The Moral Landscape, in detail
The Moral Landscape is Sam Harris's argument that science can and should determine human values. The provocative central claim is that moral questions are not fundamentally different from empirical questions: both are questions about the wellbeing of conscious creatures, and both can in principle have objectively better and worse answers. Just as medicine can say some states of health are objectively better than others, Harris argues that moral philosophy can say some states of human flourishing are objectively better than others — and that science is the tool best equipped to investigate them.
Harris's target is the widespread assumption, shared by religious conservatives and secular relativists alike, that science and morality occupy separate domains. He attacks the is-ought distinction associated with Hume, arguing that it does not actually prevent scientific investigation from bearing on moral questions once you accept that the wellbeing of conscious beings is what morality is about. He also argues against moral relativism: the claim that all cultures' moral systems are equally valid is not a liberal tolerance but an intellectual evasion that prevents clear thinking about genuine ethical catastrophes.
The second half of the book applies this framework to a series of specific cases. Harris argues that certain religious and cultural practices — female genital mutilation, honor killing, beliefs that produce chronic psychological suffering — are objectively wrong in the same way that medical neglect is objectively wrong. He acknowledges that the science of wellbeing is primitive and that the moral landscape will be difficult to map precisely, but insists that difficulty in answering a question does not mean the question has no correct answer.
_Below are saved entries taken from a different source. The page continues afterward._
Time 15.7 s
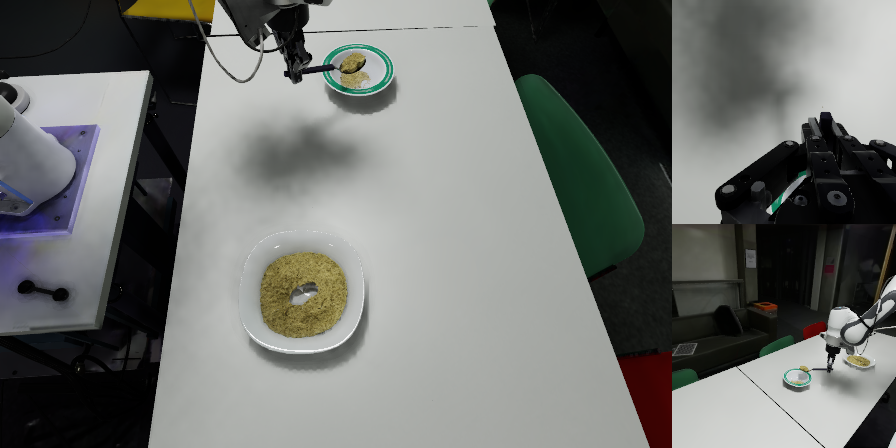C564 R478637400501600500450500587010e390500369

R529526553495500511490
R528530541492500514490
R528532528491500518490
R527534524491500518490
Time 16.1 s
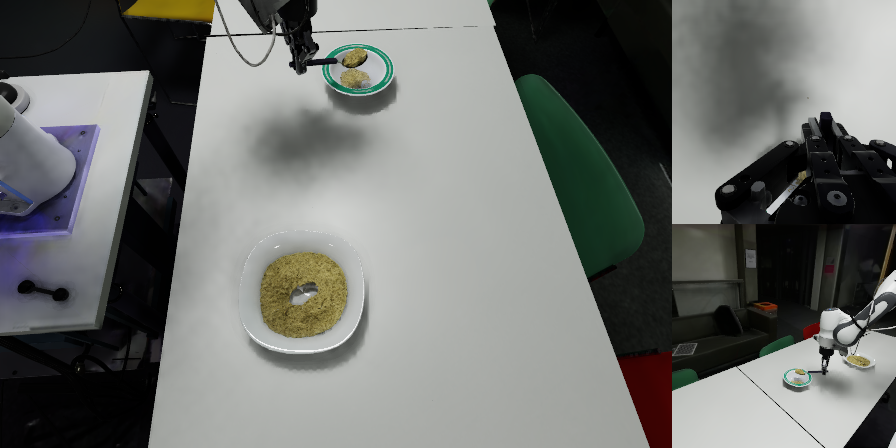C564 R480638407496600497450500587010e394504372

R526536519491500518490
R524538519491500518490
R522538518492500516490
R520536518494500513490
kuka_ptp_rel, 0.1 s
The Moral Landscape generated substantial philosophical criticism. Many philosophers argued that Harris misrepresents Hume, conflates different senses of "wellbeing," and simply assumes rather than proves that wellbeing is what morality is about. Harris largely acknowledged the latter criticism as correct but immaterial: if you reject wellbeing as the foundation of ethics, he asks, what are you actually concerned about? The book is most useful as a clear attack on moral relativism and a defense of the idea that rational discourse about ethics is possible and worthwhile.
The big ideas
- 1.
Moral questions are questions about the wellbeing of conscious creatures, and science is the appropriate tool for investigating what actually promotes or hinders wellbeing.
- 2.
The is-ought gap does not prevent science from bearing on ethics once you accept that wellbeing matters. Refusing to accept that is not a neutral position — it's a strange one.
- 3.
Moral relativism, despite its liberal packaging, prevents clear thinking about genuine ethical failures and is ultimately indefensible.